Culture indeed means a lot of things, either as an integral part of organizational competency or the key factor in nurturing business competency. And business competency is both organization’s capacity and capability ,at the core of culture, it’s about business leadership substance, enterprise strategy perception, talent management philosophy, and organization brand and reputation.



2 comments:

Pearl, too many definitions water down the concept. I'm with Schein. Culture is shared beliefs.

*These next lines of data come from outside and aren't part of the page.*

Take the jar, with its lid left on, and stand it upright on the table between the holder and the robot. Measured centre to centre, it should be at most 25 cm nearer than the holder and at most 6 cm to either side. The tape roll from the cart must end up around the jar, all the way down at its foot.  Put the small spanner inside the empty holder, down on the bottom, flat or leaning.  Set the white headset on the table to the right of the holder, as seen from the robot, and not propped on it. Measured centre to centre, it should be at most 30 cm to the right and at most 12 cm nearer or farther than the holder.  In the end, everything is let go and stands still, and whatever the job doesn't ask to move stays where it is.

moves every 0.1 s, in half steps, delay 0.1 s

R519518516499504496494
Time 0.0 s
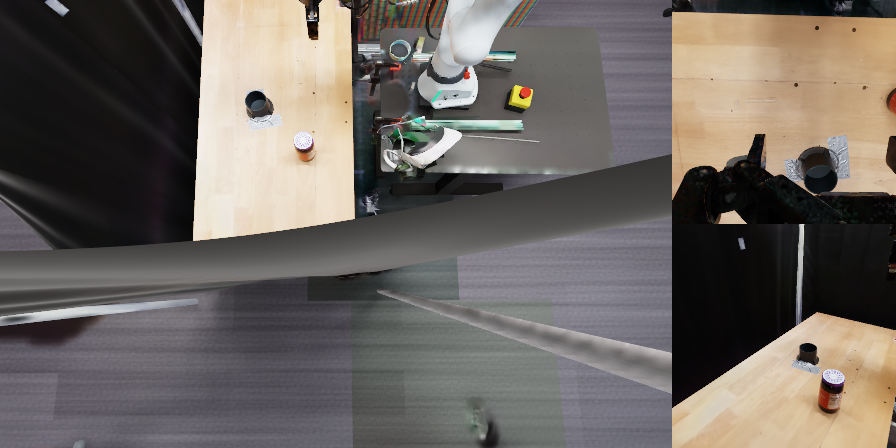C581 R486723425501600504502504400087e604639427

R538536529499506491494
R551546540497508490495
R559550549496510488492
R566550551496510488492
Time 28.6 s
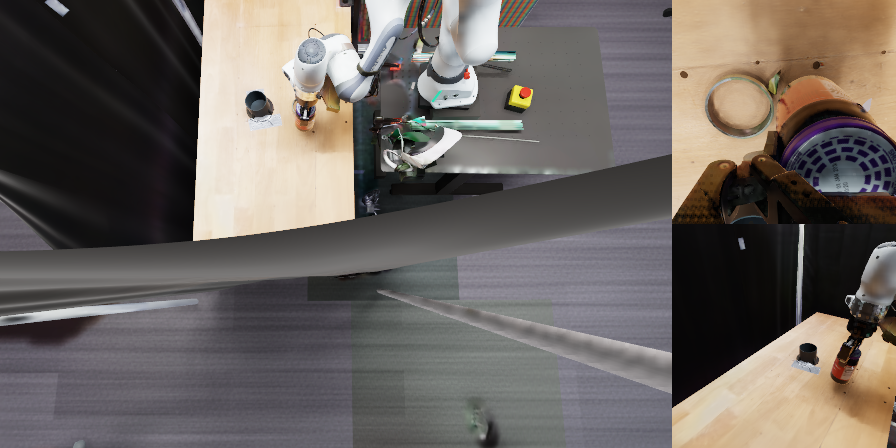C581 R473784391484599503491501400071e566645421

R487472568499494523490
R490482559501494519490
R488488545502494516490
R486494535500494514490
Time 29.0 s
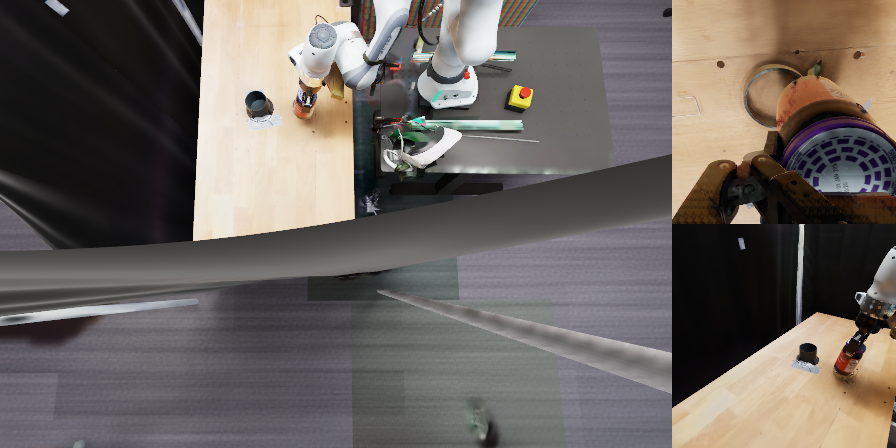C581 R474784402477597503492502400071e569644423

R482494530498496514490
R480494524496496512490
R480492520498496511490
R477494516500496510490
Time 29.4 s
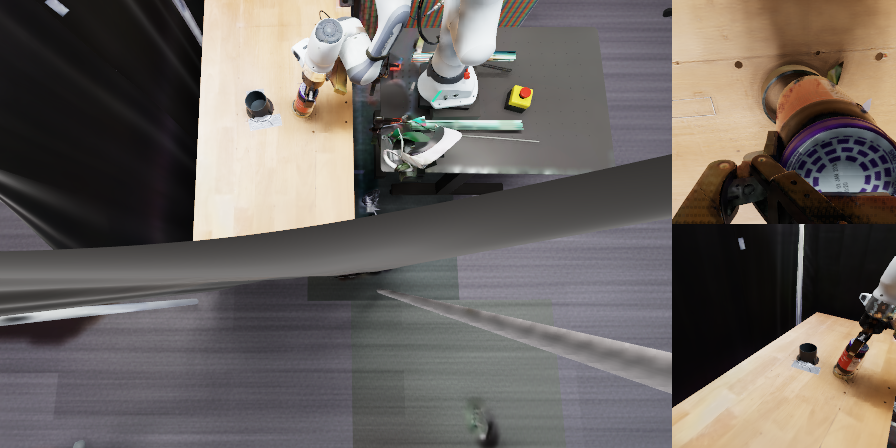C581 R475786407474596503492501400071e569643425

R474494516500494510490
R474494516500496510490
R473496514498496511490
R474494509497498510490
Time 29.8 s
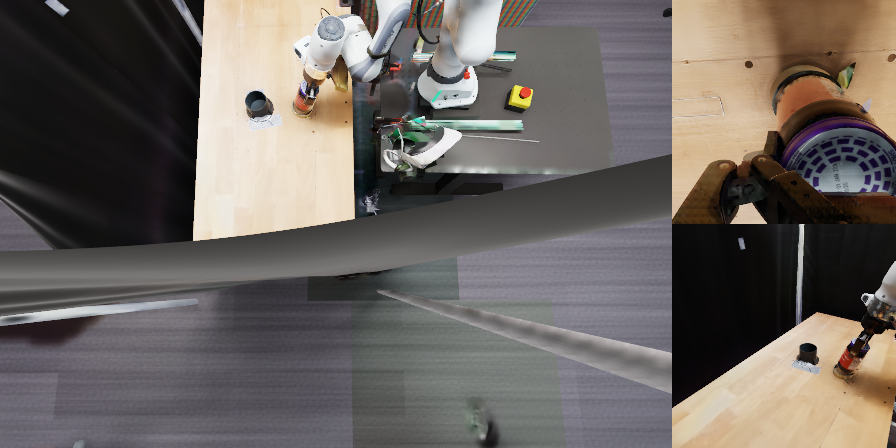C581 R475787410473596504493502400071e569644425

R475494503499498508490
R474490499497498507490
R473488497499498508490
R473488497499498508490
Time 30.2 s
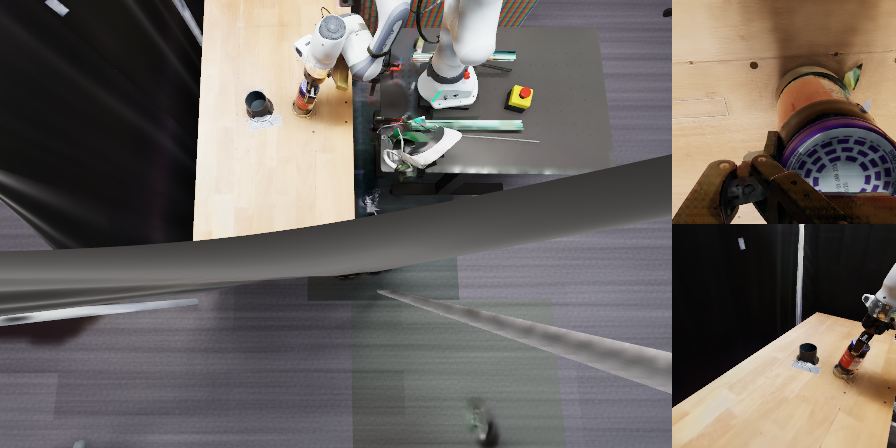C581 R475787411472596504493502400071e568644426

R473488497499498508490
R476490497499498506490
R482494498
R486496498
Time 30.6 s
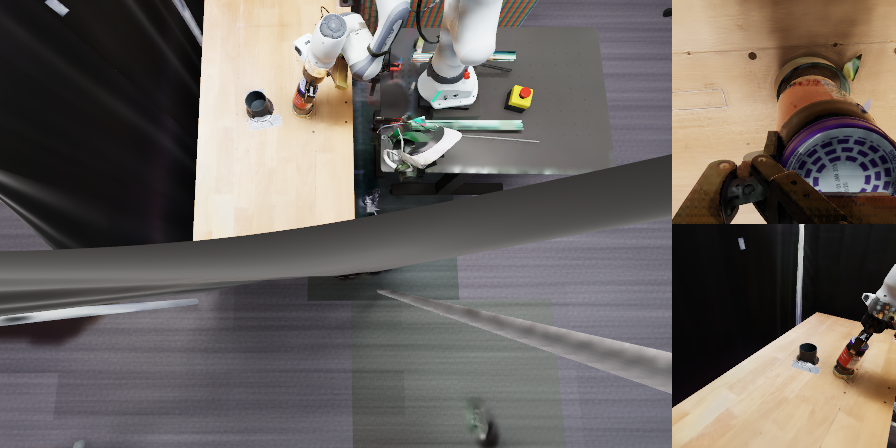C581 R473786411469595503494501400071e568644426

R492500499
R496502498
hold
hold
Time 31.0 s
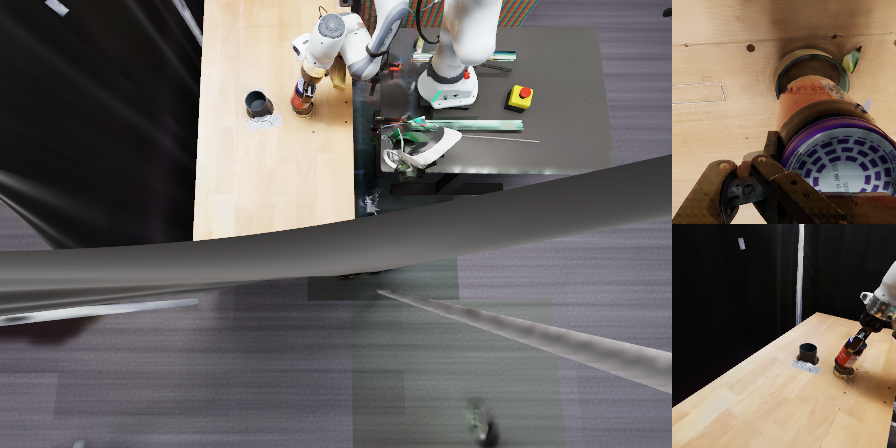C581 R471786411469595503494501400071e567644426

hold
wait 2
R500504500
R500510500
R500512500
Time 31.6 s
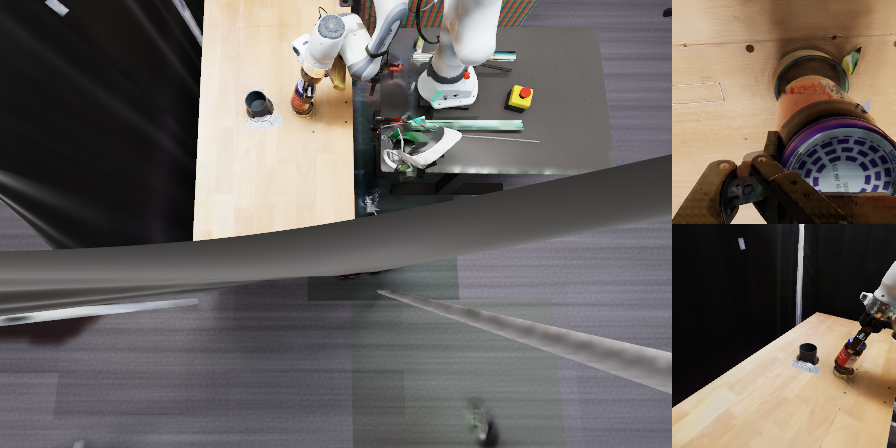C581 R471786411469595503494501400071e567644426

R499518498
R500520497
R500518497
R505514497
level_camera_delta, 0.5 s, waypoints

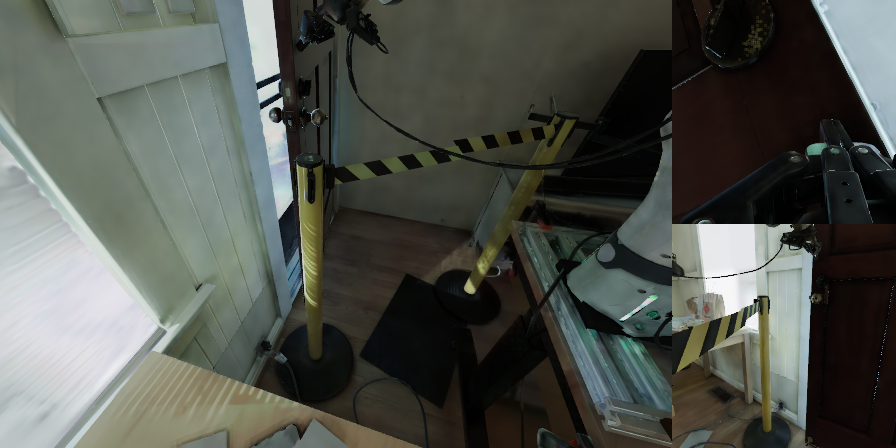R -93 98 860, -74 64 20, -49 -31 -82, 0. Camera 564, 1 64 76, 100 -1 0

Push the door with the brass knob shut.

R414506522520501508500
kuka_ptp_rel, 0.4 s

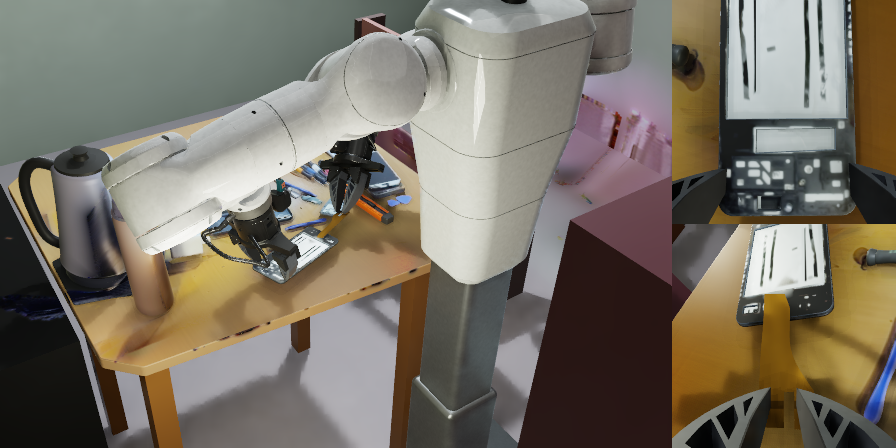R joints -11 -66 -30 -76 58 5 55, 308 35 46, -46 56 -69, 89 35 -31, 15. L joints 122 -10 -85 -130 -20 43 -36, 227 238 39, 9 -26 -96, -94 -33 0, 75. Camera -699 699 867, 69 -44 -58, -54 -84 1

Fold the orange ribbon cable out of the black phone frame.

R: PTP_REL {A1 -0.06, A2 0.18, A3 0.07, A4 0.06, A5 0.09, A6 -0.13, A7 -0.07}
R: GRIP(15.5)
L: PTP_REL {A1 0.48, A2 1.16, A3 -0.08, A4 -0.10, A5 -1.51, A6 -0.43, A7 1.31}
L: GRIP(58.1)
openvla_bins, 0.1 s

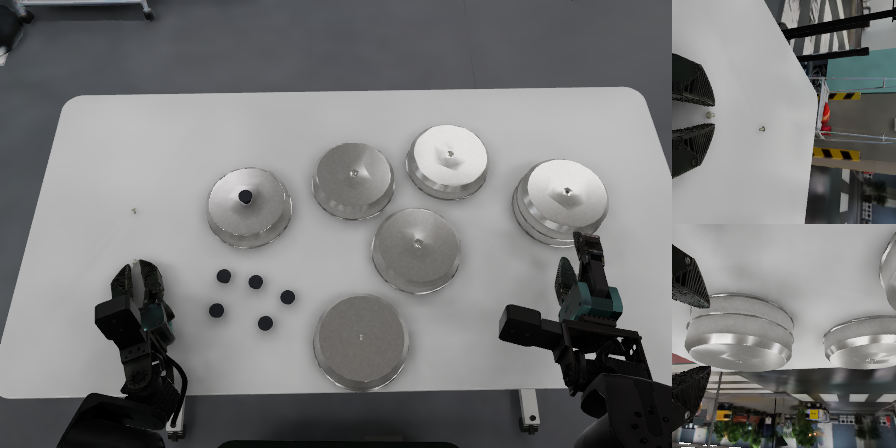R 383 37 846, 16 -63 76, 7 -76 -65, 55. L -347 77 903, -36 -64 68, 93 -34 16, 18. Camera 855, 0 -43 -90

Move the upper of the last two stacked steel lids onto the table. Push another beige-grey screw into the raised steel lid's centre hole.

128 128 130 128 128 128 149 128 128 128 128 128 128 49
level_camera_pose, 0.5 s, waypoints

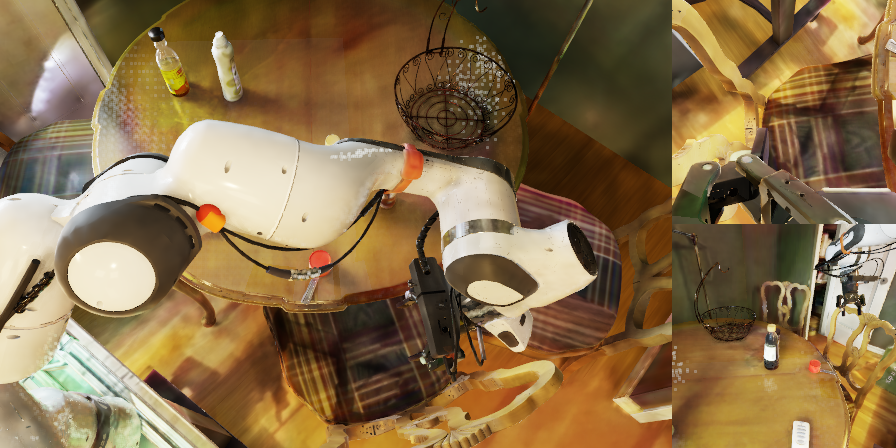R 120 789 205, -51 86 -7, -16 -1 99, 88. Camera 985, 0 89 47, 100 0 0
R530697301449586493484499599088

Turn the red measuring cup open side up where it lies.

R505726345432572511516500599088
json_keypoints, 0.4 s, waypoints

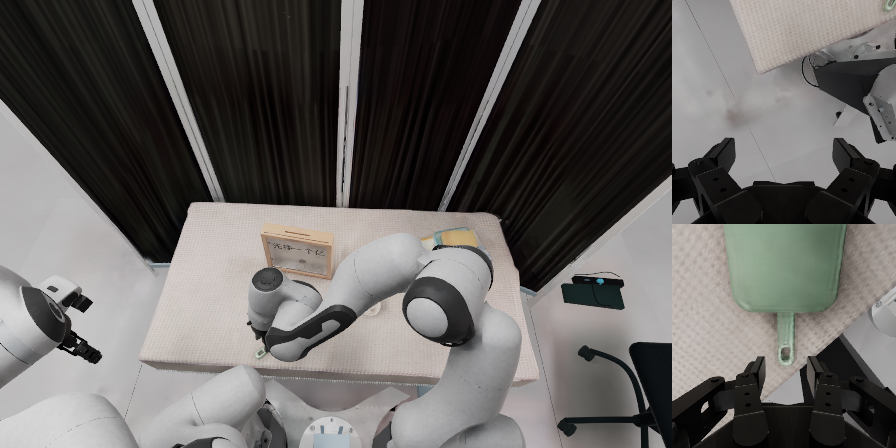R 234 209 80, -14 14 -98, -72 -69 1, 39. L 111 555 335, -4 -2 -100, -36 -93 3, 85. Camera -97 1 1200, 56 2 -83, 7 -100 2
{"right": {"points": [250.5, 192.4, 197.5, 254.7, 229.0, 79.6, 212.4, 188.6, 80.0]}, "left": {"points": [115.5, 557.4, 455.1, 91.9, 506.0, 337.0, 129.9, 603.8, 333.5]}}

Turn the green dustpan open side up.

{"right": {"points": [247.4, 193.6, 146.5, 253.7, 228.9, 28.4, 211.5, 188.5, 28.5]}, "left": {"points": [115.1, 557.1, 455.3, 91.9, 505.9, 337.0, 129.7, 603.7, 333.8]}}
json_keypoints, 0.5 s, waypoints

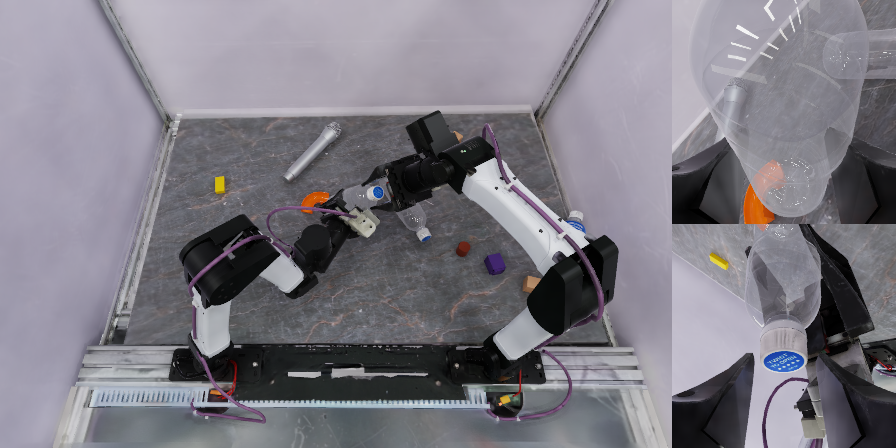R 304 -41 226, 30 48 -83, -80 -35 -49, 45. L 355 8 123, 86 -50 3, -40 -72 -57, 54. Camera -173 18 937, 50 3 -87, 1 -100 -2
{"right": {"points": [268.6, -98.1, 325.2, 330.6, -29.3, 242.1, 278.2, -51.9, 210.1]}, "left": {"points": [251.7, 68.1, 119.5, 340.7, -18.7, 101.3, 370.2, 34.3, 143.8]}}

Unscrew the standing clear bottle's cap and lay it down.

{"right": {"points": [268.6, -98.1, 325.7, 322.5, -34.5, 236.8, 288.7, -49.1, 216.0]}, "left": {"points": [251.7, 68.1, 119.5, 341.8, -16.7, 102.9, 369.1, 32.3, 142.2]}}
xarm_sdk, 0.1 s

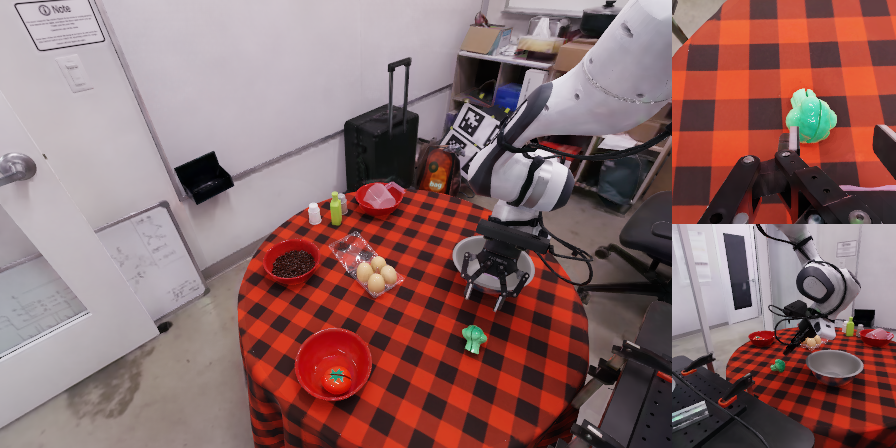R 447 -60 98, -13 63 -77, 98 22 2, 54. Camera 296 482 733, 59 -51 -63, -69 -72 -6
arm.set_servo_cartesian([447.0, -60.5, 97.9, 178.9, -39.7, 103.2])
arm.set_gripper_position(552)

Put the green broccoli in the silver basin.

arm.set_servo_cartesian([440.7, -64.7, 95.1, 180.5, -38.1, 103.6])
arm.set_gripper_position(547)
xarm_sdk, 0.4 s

I don't remember ever seeing metrics on culture. Fingerprints are something one leaves behind; culture leaves traces but its main value rests in dealing with the future. Culture shapes brand but it is not the same: brands face outward; culture faces inward. DNA is hard-wired; culture is hard to change but malleable. Culture differentiates but that doesn't define it. Culture is an asset in the broadest sense; screwdrivers are also assets; being an asset doesn't add to understand it.

Culture is vital glue that holds organizations together but it's not everything.

Hi, Jay, thanks for the comment, culture indicates many things, but it doesn't mean culture is as same as those things such as brand, as many times, organizations ignore their cultures as they are invisible, in fact, culture is critical in organization's long term competency, that's my purpose to blog a series of culture matters. Again, appreciate your sharing.